Tar (1977, 60) describes Horkheimer’s inspiration as deriving from his attempt to leave behind Judaism while nevertheless remaining tied to the faith of his fathers. Not surprisingly, there is an alienation and estrangement from German culture:

Had I just arrived from my homeland of Palestine, and in an amazingly short time mastered the rudiments of writing in German, this essay could not have been more difficult to write. The style here does not bear the mark of a facile genius. I tried to communicate with the help of what I read and heard, subconsciously assembling fragments of a language that springs from a strange mentality. What else can a stranger do? But my strong will prevailed because my message deserves to be said regardless of its stylistic shortcomings. (Horkheimer, My Political Confession; in Tar 1977, 60)

T. W. Adorno, first author of the famous Berkeley studies of authoritarian personality reviewed here, was also a director of the Institute, and he had a very close professional relationship with Horkheimer to the point that Horkheimer wrote of their work, “It would be difficult to say which of the ideas originated in his mind and which in my own; our philosophy is one” (Horkheimer 1947, vii).

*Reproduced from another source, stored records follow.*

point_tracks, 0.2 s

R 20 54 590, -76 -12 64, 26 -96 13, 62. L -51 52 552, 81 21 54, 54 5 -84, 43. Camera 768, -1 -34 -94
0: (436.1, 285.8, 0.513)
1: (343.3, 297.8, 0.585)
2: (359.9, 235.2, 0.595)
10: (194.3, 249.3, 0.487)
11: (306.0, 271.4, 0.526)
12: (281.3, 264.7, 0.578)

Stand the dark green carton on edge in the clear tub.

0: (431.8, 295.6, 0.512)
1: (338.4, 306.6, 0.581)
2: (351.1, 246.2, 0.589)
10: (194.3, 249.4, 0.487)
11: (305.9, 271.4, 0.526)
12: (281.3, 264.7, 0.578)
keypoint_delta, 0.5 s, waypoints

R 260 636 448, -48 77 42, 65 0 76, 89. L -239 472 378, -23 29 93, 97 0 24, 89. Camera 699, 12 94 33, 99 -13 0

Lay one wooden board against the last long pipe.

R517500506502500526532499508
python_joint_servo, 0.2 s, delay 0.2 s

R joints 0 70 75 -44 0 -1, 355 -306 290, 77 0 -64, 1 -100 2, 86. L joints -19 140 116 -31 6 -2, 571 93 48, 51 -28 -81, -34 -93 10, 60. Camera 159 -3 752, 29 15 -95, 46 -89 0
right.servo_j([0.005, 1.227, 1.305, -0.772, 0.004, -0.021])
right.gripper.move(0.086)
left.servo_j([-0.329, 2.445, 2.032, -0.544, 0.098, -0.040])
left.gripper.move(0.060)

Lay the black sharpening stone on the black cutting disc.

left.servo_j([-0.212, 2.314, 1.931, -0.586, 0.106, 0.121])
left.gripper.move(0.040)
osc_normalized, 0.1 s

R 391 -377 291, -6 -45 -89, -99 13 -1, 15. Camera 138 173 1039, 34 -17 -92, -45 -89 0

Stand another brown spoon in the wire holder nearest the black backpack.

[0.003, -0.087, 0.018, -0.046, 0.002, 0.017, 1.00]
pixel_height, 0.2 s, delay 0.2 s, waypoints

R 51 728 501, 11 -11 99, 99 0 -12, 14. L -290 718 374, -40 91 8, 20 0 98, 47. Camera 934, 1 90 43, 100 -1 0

Jewish themes became increasingly prominent in Adorno’s writings beginning in 1940 as a reaction to Nazi anti-Semitism. Indeed, much of Adorno’s later work may be viewed as a reaction to the Holocaust, as typified by his famous comment that “to write poetry after Auschwitz is barbaric” (Adorno 1967, 34) and his question “whether after Auschwitz you can go on living—especially whether one who escaped by accident, one who by rights should have been killed” (Adorno 1973, 363). Tar (1977, 158) notes that the point of the former comment is that “no study of sociology could be possible without reflecting on Auschwitz and without concerning oneself with preventing new Auschwitzes.”“The experience of Auschwitz was turned into an absolute historical and sociological category” (Tar 1977, 165). Clearly there was an intense Jewish consciousness and commitment to Judaism among those most responsible for these studies.

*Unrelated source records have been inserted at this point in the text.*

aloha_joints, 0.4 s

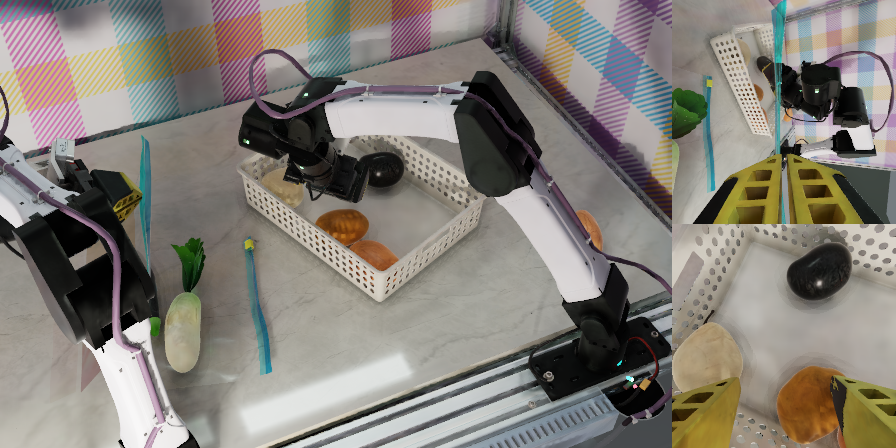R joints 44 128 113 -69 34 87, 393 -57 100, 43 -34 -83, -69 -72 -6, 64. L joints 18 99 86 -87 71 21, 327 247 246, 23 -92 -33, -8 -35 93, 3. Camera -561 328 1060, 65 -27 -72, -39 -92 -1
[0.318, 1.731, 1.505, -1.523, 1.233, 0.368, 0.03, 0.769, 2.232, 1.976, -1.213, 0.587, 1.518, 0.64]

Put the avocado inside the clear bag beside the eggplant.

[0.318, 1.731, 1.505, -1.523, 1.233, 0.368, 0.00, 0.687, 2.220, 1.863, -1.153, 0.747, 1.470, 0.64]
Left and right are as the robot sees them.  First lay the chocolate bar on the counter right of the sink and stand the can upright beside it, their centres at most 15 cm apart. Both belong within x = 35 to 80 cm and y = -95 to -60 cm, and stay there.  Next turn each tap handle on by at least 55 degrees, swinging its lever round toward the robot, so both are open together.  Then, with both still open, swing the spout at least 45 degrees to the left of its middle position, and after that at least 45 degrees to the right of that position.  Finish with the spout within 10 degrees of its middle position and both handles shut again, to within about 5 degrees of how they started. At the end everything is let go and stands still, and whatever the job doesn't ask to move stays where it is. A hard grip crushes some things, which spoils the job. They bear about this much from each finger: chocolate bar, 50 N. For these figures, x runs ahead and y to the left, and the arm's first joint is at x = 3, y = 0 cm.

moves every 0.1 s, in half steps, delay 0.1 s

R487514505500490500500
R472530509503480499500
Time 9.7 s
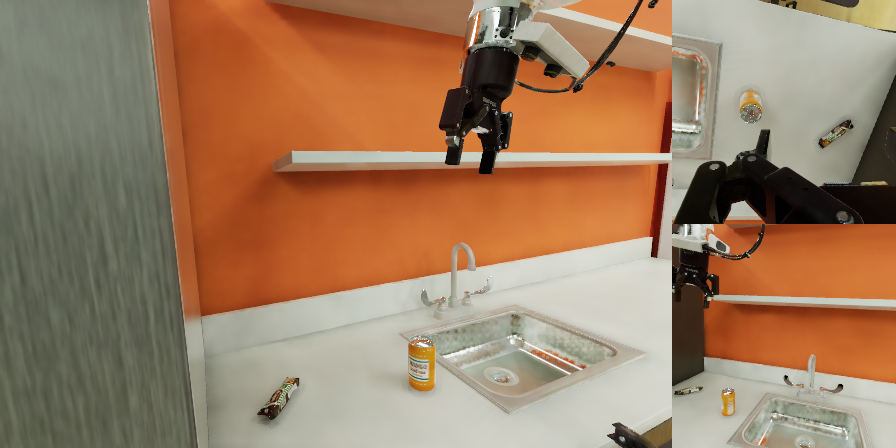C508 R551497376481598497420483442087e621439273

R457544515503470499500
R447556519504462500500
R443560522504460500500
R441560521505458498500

In Chapter 1 it was noted that since the Enlightenment many Jewish intellectuals have participated in the radical criticism of gentile culture. Horkheimer very self-consciously perceived an intimate link between Jewish assimilation and the criticism of gentile society, stating on one occasion that “assimilation and criticism are but two moments in the same process of emancipation” (Horkheimer 1974, 108). A consistent theme of Horkheimer and Adorno’s Critical Theory was the transformation of society according to moral principles (Tar 1977). From the beginning there was a rejection of value-free social science research (“the fetishism of facts”) in favor of the fundamental priority of a moral perspective in which present societies, including capitalist, fascist, and eventually Stalinist societies, were to be transformed into utopias of cultural pluralism.

Indeed, long before Studies in Prejudice Critical Theory developed the idea that positivistic (i.e., empirically oriented) social science was an aspect of domination and oppression. Horkheimer wrote in 1937 that “if science as a whole follows the lead of empiricism and the intellect renounces its insistent and confident probing of the tangled brush of observations in order to unearth more about the world than even our well-meaning daily press, it will be participating passively in the maintenance of universal injustice” (in Wiggershaus 1994, 184). The social scientist must therefore be a critic of culture and adopt an attitude of resistance toward contemporary societies.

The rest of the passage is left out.